Nigeria is currently owing contractors about N11.16 trillion for the construction of various roads across the country and certificates of completion.
The Minister of Works and Housing, Babatunde Fashola disclosed this while defending his ministry’s proposed budget in the 2023 Appropriation Bill, saying his ministry had currently awarded 1,642 highway contracts for 1,632 projects totalling N10.395 trillion.
The proposed budget of his ministry in the 2023 Appropriation Bill, said his ministry had currently awarded 1,642 highway contracts for 1,632 projects at a total sum of N10.395 trillion.
Asked to “take a bow and go” by the MPs following his presentation before the House of Representatives Committee on Works in Abuja on Tuesday, Fashola said, “The main impediment to highways development in the country remains inadequate finance.
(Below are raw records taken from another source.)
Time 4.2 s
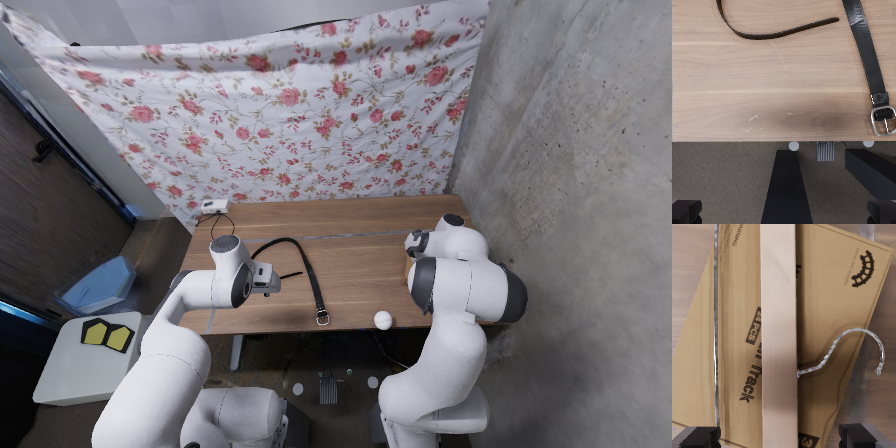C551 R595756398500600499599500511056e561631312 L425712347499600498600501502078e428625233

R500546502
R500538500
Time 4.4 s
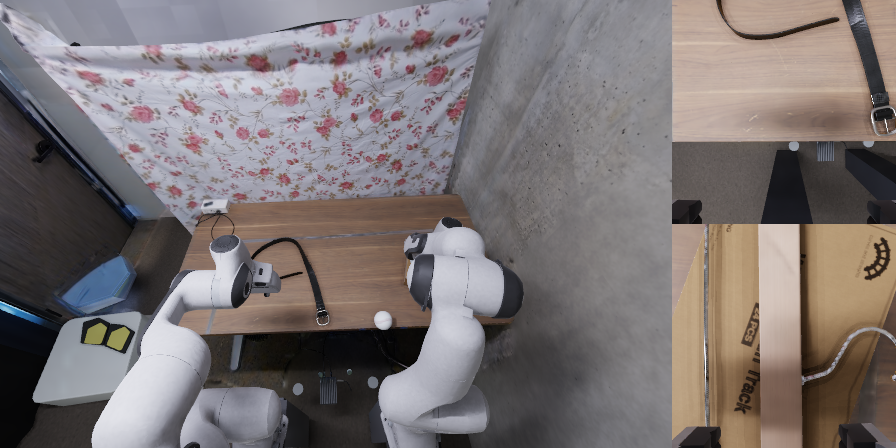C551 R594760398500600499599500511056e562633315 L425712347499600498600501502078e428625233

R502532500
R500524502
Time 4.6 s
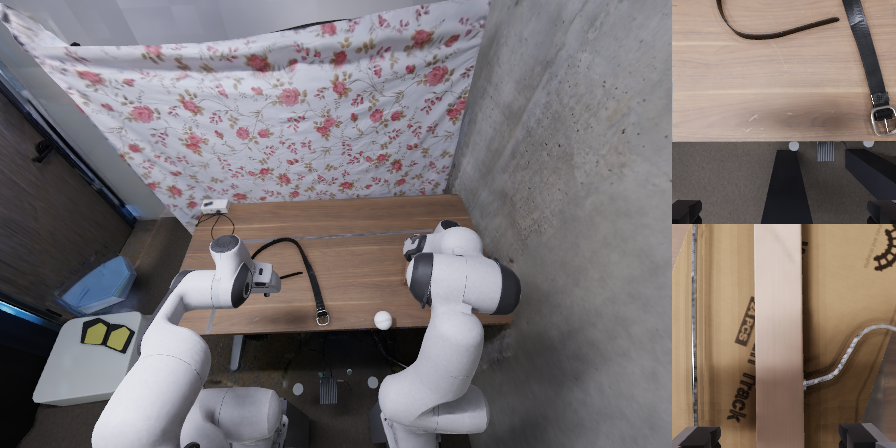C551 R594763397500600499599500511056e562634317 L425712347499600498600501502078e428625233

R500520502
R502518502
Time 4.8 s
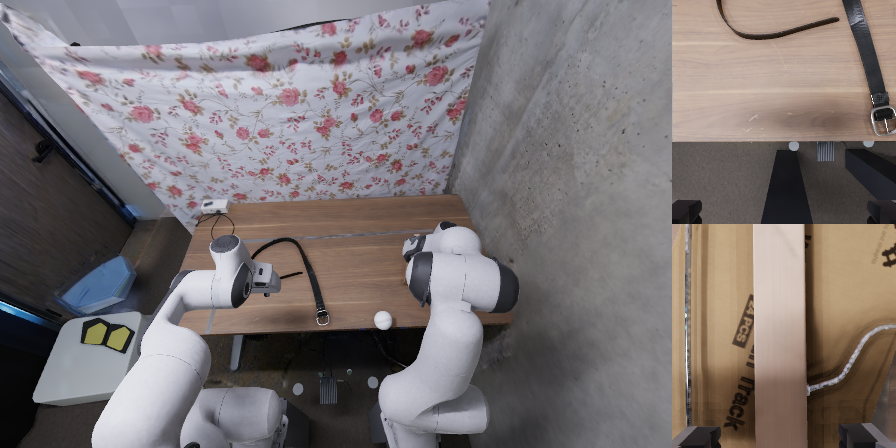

As of now, the government has roughly N10.4 trillion in obligations to highway contractors, and there are approximately N765 billion in unpaid certificates for completed work.
“Second, effective project supervision at the sites is being hampered by the ministry’s shortage of younger engineers and technical officers as a result of the employment ban. It is anticipated that additional funding sources for highway projects would be investigated and that the ban on hiring middle-level engineers and technical officers is necessary to improve.
Reading from his written presentation to the committee, the minister stated that the regime had constructed roads totalling approximately 8,000 kilometres out of the approximately 13,000 kilometres under (re)construction.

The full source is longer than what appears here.